Now, the observer models the generative model inside the agent. Here's where this Vingean veil comes from: if the observer has perfect observability of the agent's internals, then it is possible to believe that your model of the agent exactly matches the agent's own generative model, but usually, it will be less than perfect, due to limited observability.
However, even perfect observability doesn't guarantee safety: the generative model might be large and effectively incompressible (the halting problem), so the only way to see what it will do may be to execute it.
The theory of mind is a closely related idea to all of the above, too.
OOD misgeneralisation is unlikely to be a direct x-risk from superintelligence
Overall, I think the issue of causal confusion and OOD misgeneralisation is much more about capabilities than about alignment, especially if we are talking about the long-term x-risk from superintelligent AI, rather than short/mid-term AI risk.
OOD misgeneralisation is absolutely inevitable, due to Gödel's incompleteness of the universe and the fact that all the systems that evolve on Earth generally climb up in complexity. Whenever there is a new invention, such as money, internet, (future) autonomous AI agents, the civilisation becomes more complex as a whole, and distribution of many variables change. ("Towards a Theory of Evolution as Multilevel Learning" is my primary source of intuition about this.) In the study of complex systems, there is a postulate that each component (subsystem) is ignorant of the behaviour of the system as a whole, and doesn't know the full effect of its actions. This applies to any components, no matter how intelligent. Humans misgeneralise all the time (examples: lead in petrol, creation of addictive apps such as Instagram, etc.) Superintelligence will misgeneralise, too, though perhaps in ways which are very subtle or even incomprehensible to humans.

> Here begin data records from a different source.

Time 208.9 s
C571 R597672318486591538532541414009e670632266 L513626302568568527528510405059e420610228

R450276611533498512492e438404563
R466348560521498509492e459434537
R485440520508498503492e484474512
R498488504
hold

Then, it's possible that superintelligence will misgeneralise due to casual confusion on some matter which is critical to humans' survival/flourishing, e. g. about something like qualia, human's consciousness and their moral value. And, although I don't feel this is a negligible risk, exactly because superintelligence probably won't have direct experience or access to human consciousness, I feel this exact failure mode is somewhat minor, compared to all other reasons for which superintelligence might kill us. Anyway, I don't see what can we do about this, if the problem is indeed that superintelligence will not have first-hand experience of human consciousness.

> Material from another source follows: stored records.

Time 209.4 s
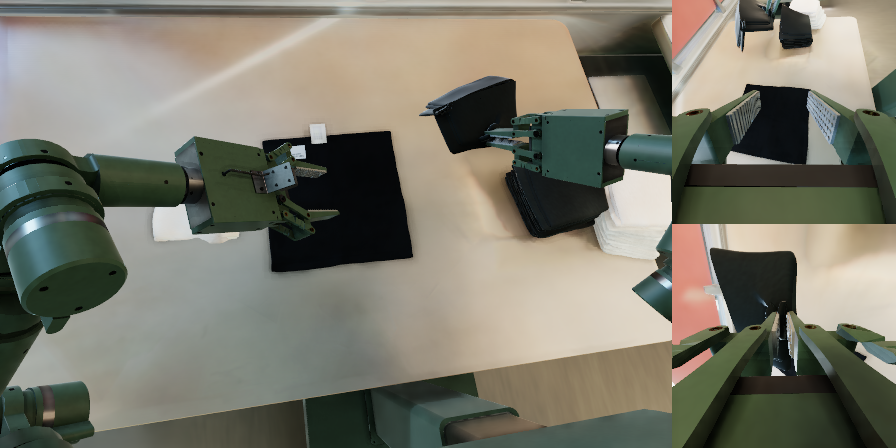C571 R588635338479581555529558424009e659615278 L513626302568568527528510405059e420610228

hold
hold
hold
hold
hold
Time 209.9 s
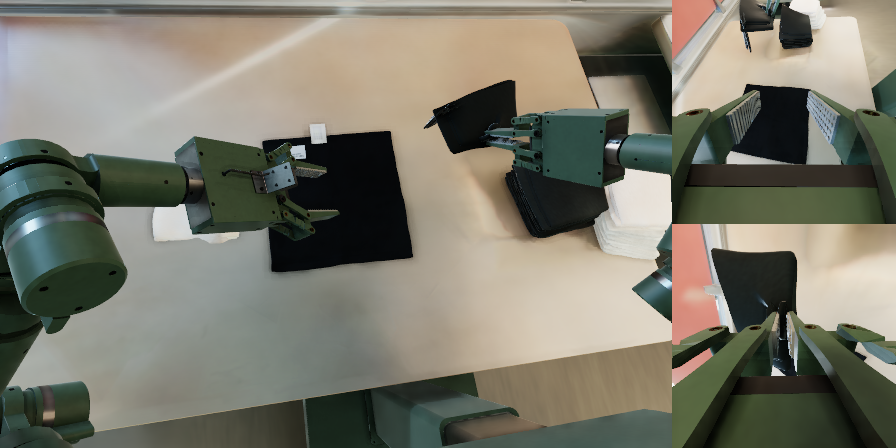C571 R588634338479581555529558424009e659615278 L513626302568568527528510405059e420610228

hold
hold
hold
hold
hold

Did you use the term "objective misgeneralisation" rather than "goal misgeneralisation" on purpose? "Objective" and "goal" are synonyms, but "objective misgeneralisation" is hardly used, "goal misgeneralisation" is the standard term.
Also, I think it's worth noting that this distinction between capabilities and goal misgeneralisation is defined in the RL framework. In other frameworks, such as Active Inference, this is the same thing, because there is no ontological distinction between reward and belief.
Maybe I miss something obvious, but this argument looks wrong to me, or it assumes that the learning algorithm is not allowed to discover additional (conceptual, abstract, hidden, implicit) variables in the training data, but this is false for deep neural networks (but true for random forests). A deep neural network can discover variables that are not present but are probable confounders of several other variables, such as "something that is a confounder of shorts, sunscreen, and ice-cream".
Discovering such hidden confounders doesn't give interventional capacity: Mendel discovered genetic inheritance factors, but without observing them, he couldn't intervene on them. Only the discovery of DNA and later the invention of gene editing technology allowed intervention on genetic factors.
One can say that discovering hidden confounders merely extends what should be considered in-distribution environment. But then, what is OOD generalisation, anyway? And can't we prove that ERM (or any other training method whatsoever) will create models which will fail sometimes simply because there is Gödel's incompleteness in the universe?
I don't understand the italicised part of this sentence. Why will P(shorts, ice cream) be a reliable guide to decision-making?
What do these symbols in parens before the claims mean?